First invoked was Lincoln, as the protector of American liberty. Next, not surprisingly, was the Pope's praising Martin Luther King, Jr. as the extender and enlarger of those liberties.

The next two names, while likely familiar to many Roman Catholics, were surprising to hear praised in the halls of Congress -- radical activist Dorothy Day, who created the Catholic Worker Movement on behalf of the poor and powerless, and Thomas Merton, a reclusive monk, drawn to the life of a hermit, who paradoxically also lived a life of political engagement and religious dialogue.
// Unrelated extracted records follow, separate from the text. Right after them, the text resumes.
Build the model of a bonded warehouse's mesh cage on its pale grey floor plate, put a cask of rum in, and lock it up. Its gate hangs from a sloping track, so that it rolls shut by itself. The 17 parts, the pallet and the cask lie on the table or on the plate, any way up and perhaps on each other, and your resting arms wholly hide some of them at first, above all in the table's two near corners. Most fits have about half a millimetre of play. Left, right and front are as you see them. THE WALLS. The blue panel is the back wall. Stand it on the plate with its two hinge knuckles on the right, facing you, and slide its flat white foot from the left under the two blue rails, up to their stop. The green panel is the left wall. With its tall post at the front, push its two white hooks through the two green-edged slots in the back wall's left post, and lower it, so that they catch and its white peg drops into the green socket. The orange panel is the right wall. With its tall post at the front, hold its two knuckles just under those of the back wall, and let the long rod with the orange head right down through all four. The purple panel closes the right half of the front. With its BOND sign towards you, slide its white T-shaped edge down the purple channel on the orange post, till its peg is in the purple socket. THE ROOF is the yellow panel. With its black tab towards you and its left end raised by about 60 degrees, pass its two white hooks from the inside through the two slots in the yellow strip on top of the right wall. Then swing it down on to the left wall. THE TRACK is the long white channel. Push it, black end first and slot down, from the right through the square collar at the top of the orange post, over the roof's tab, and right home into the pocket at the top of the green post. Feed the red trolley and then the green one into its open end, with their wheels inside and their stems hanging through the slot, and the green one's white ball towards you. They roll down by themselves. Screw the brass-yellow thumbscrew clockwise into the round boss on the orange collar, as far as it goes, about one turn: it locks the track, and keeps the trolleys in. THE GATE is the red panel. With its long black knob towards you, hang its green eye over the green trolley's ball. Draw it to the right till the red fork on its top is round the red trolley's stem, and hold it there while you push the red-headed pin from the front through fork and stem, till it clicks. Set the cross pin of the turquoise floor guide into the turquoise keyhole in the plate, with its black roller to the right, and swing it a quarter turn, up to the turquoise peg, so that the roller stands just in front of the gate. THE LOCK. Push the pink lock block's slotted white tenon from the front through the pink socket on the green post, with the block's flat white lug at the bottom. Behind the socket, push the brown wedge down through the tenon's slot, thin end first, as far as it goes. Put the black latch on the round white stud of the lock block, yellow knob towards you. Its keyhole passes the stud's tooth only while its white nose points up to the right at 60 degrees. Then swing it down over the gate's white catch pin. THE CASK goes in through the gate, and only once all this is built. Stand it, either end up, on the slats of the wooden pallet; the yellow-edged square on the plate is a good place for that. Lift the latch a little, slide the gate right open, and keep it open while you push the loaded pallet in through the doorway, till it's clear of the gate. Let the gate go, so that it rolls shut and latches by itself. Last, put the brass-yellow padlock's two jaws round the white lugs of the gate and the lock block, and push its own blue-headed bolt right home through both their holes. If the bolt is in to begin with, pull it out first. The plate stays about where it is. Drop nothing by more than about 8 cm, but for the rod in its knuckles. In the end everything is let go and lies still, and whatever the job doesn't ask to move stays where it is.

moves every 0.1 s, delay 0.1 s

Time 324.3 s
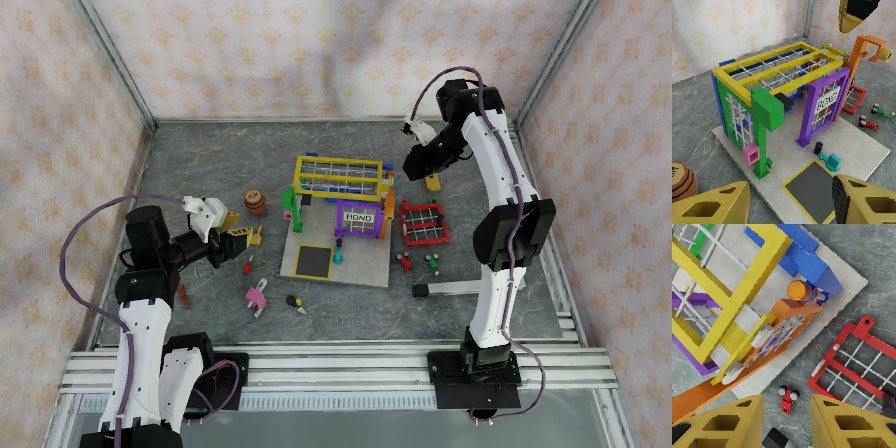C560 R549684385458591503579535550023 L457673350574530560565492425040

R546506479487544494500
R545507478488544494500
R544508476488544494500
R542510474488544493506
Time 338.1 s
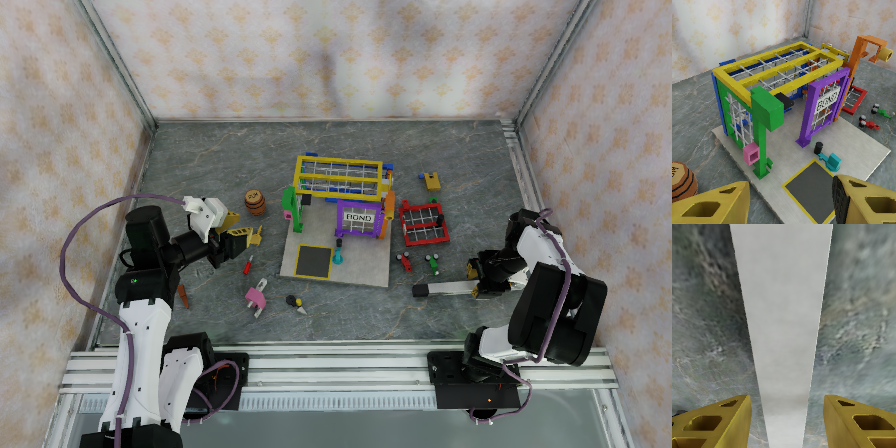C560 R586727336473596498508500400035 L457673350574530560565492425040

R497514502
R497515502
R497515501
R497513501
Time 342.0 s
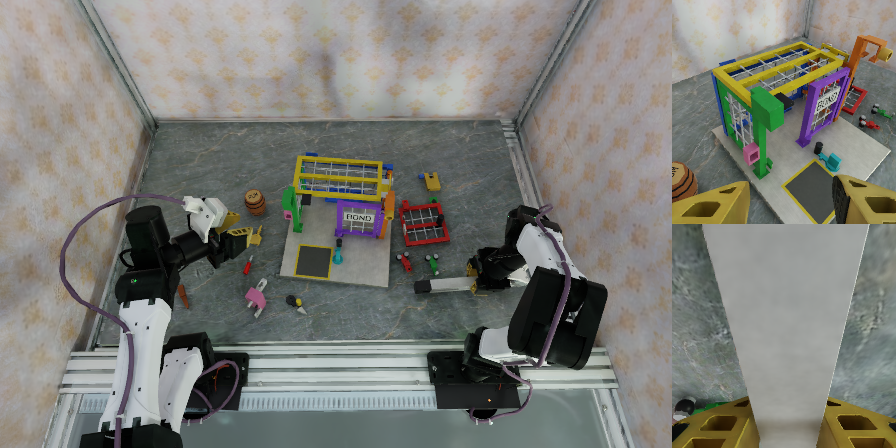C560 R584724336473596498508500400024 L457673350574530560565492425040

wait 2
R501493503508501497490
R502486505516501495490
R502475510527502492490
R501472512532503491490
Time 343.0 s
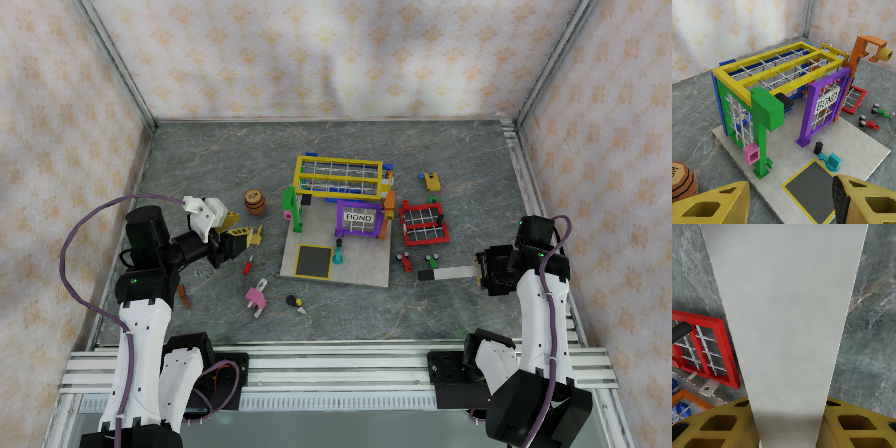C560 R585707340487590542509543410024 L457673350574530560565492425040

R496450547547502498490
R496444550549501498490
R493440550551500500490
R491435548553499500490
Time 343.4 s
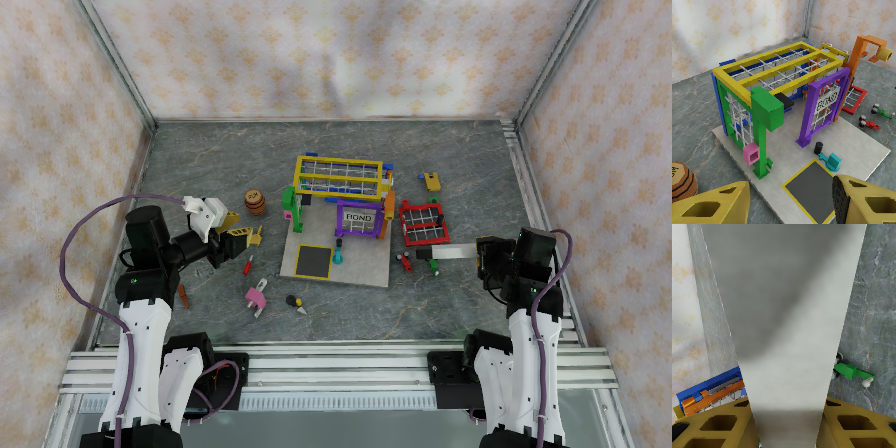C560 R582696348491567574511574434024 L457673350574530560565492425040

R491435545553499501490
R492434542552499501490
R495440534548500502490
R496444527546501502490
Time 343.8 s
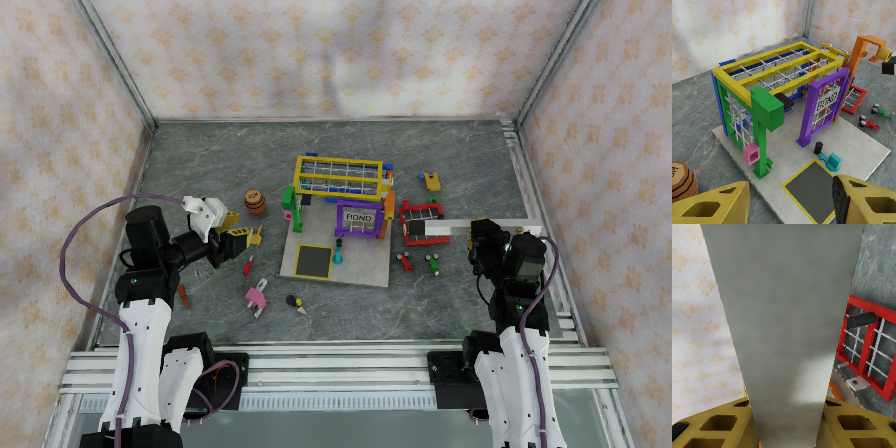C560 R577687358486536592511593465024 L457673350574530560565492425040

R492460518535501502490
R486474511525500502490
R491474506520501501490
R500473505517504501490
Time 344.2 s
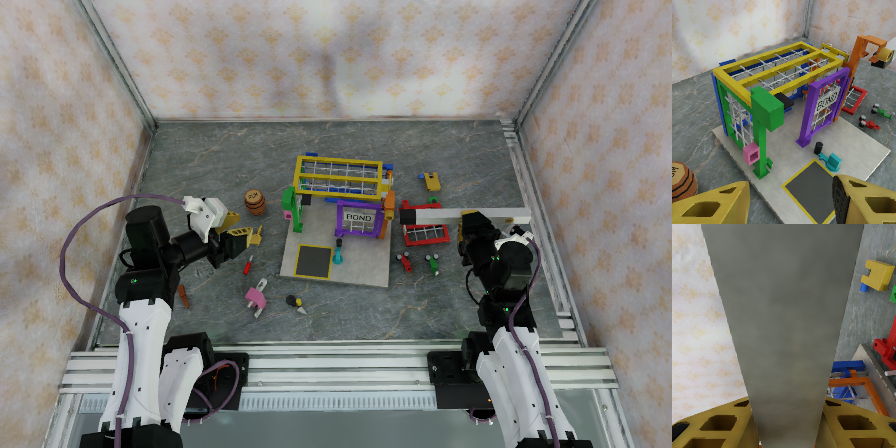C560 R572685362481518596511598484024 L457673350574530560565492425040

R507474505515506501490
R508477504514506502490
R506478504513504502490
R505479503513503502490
What binds these four citizens is their unrelenting restless engagement with what represents true freedom. Each was controversial in their time (Francis called the resistance they faced "many crisis, tensions and conflicts"), and all were perceived as somehow threatening, upsetting. When Merton died on an Asian interfaith tour, he was confounding those who felt a committed Roman Catholic monk should have nothing to say to Buddhist monks, and that a man committed to living as a hermit should not be loudly condemning the Vietnam war. Dorothy Day was a thorn in the side of the male Roman Catholic hierarchy because of her radical stands, and an equally harsh critic of an economic system that served to grind down the poor.

King paid for his agitation for racial equality and justice with his life. Lincoln's work would also cost him his life. When the Pope evokes their names now, and politicians applaud their values years later, we should never forget that Francis was presenting a quartet of powerfully disturbing individuals. He knew exactly what he was doing, because their work for liberty was also work for community, solidarity, and a decent common life. When Day wrote her autobiography, she titled it "The Long Loneliness," because of the price such souls pay for giving us back our best selves. She said, "We have all known the long loneliness, and we have found the answer is community." The recluse Merton wrote, "Love is the true destiny. We do not find the meaning of life by ourselves along--we find it with each other."

Lincoln and King believed that our common destiny as a nation was in forging equality--no matter what it took to uphold it, whether civil agitation and non-violence, or in a Civil War that was a bloody horror. The Pope mentioned the Gettysburg Address's evocation of "a new Birth of freedom," in his speech, but there were echoes as well of the Second Inaugural's final paragraph, stating "With malice towards none, with charity for all..." Such agitation is not the enemy of community, but its birth.

In offering back to us four American lives, lived for community, Francis carved out for us a new spiritual Mount Rushmore. My guess is that the Pope, in selecting them to tell us back our story, was keenly aware that the four would not have been so effective politically if they had not been profoundly spiritual; and that they made such effective troublemakers not because they were radicals, but because as believers, they so deeply embodied core American ideals.

Pope Francis traveled a long way to help us remember who we are.